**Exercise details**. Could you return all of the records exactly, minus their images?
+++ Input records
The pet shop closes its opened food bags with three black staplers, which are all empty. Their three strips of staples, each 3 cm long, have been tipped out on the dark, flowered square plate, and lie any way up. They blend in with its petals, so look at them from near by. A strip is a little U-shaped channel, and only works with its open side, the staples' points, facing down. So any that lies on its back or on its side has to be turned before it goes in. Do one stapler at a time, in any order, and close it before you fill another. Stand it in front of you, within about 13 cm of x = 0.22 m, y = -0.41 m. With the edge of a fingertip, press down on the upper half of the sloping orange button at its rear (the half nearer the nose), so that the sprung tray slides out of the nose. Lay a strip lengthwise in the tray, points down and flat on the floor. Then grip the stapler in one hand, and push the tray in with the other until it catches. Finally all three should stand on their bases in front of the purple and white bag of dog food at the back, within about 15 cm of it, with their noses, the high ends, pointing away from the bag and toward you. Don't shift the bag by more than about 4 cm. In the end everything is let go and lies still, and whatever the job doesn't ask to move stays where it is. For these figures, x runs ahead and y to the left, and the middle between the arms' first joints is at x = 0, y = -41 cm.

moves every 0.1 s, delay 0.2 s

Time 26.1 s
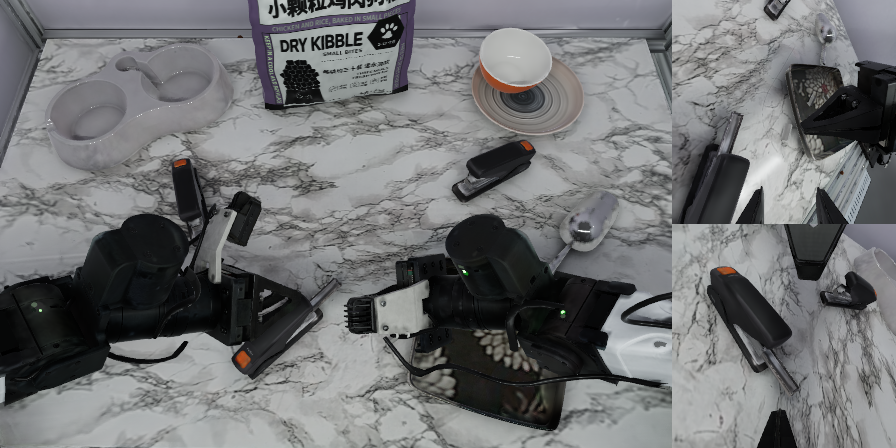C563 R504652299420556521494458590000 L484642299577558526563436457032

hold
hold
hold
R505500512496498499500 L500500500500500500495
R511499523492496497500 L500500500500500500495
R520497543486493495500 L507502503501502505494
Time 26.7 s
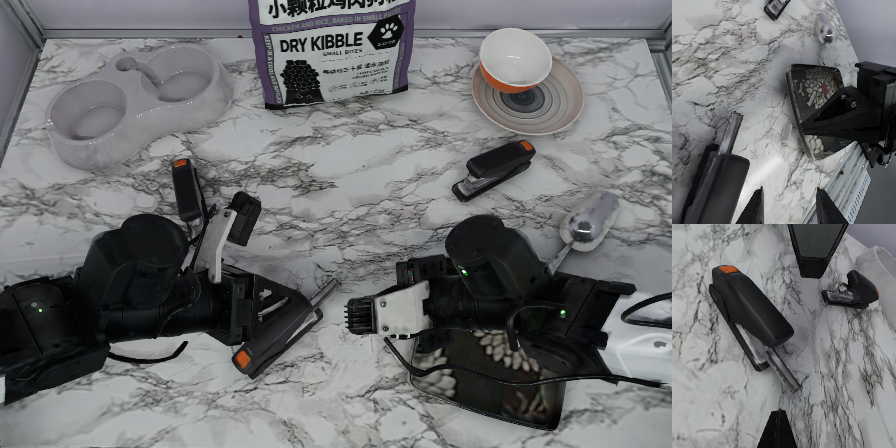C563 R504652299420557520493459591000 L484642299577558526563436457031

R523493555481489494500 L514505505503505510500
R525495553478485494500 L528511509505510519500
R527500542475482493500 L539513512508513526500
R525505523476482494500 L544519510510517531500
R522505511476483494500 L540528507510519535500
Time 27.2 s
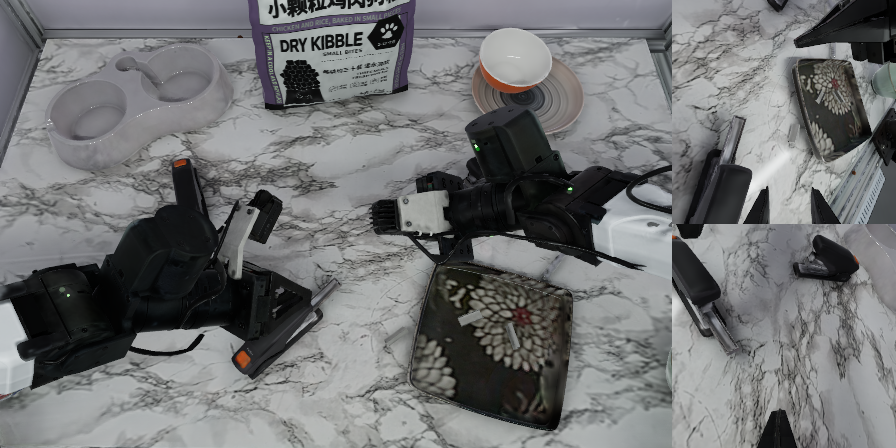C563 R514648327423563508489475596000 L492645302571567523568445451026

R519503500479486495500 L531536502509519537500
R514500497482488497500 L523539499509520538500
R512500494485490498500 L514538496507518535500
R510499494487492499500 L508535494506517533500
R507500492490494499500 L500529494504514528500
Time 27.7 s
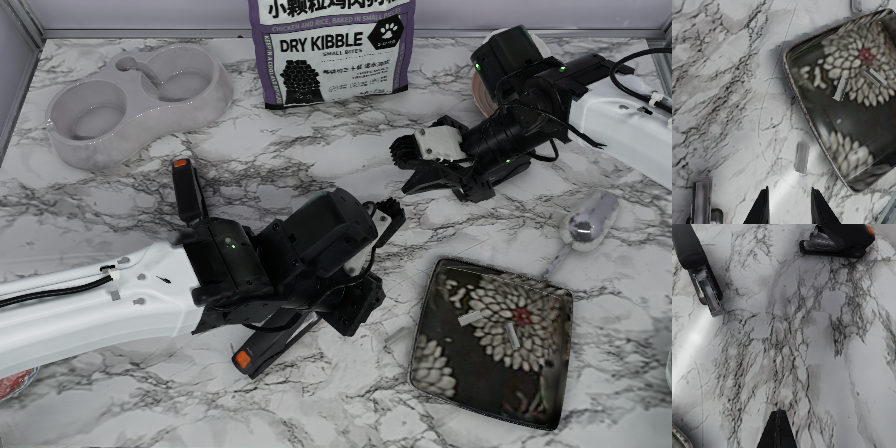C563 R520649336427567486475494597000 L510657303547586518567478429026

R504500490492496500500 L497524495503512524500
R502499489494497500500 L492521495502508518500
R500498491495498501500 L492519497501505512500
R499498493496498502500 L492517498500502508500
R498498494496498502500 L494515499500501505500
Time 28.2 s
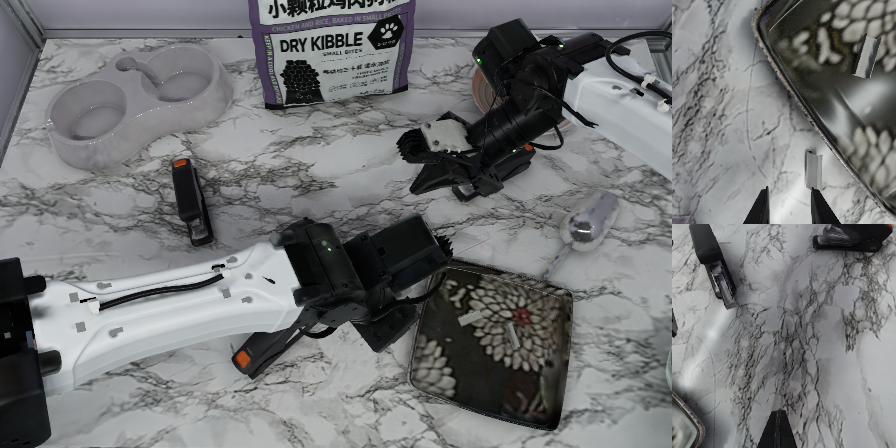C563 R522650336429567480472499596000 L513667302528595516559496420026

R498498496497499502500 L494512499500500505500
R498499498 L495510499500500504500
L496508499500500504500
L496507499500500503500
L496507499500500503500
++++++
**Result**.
The pet shop closes its opened food bags with three black staplers, which are all empty. Their three strips of staples, each 3 cm long, have been tipped out on the dark, flowered square plate, and lie any way up. They blend in with its petals, so look at them from near by. A strip is a little U-shaped channel, and only works with its open side, the staples' points, facing down. So any that lies on its back or on its side has to be turned before it goes in. Do one stapler at a time, in any order, and close it before you fill another. Stand it in front of you, within about 13 cm of x = 0.22 m, y = -0.41 m. With the edge of a fingertip, press down on the upper half of the sloping orange button at its rear (the half nearer the nose), so that the sprung tray slides out of the nose. Lay a strip lengthwise in the tray, points down and flat on the floor. Then grip the stapler in one hand, and push the tray in with the other until it catches. Finally all three should stand on their bases in front of the purple and white bag of dog food at the back, within about 15 cm of it, with their noses, the high ends, pointing away from the bag and toward you. Don't shift the bag by more than about 4 cm. In the end everything is let go and lies still, and whatever the job doesn't ask to move stays where it is. For these figures, x runs ahead and y to the left, and the middle between the arms' first joints is at x = 0, y = -41 cm.

moves every 0.1 s, delay 0.2 s

Time 26.1 s
C563 R504652299420556521494458590000 L484642299577558526563436457032

hold
hold
hold
R505500512496498499500 L500500500500500500495
R511499523492496497500 L500500500500500500495
R520497543486493495500 L507502503501502505494
Time 26.7 s
C563 R504652299420557520493459591000 L484642299577558526563436457031

R523493555481489494500 L514505505503505510500
R525495553478485494500 L528511509505510519500
R527500542475482493500 L539513512508513526500
R525505523476482494500 L544519510510517531500
R522505511476483494500 L540528507510519535500
Time 27.2 s
C563 R514648327423563508489475596000 L492645302571567523568445451026

R519503500479486495500 L531536502509519537500
R514500497482488497500 L523539499509520538500
R512500494485490498500 L514538496507518535500
R510499494487492499500 L508535494506517533500
R507500492490494499500 L500529494504514528500
Time 27.7 s
C563 R520649336427567486475494597000 L510657303547586518567478429026

R504500490492496500500 L497524495503512524500
R502499489494497500500 L492521495502508518500
R500498491495498501500 L492519497501505512500
R499498493496498502500 L492517498500502508500
R498498494496498502500 L494515499500501505500
Time 28.2 s
C563 R522650336429567480472499596000 L513667302528595516559496420026

R498498496497499502500 L494512499500500505500
R498499498 L495510499500500504500
L496508499500500504500
L496507499500500503500
L496507499500500503500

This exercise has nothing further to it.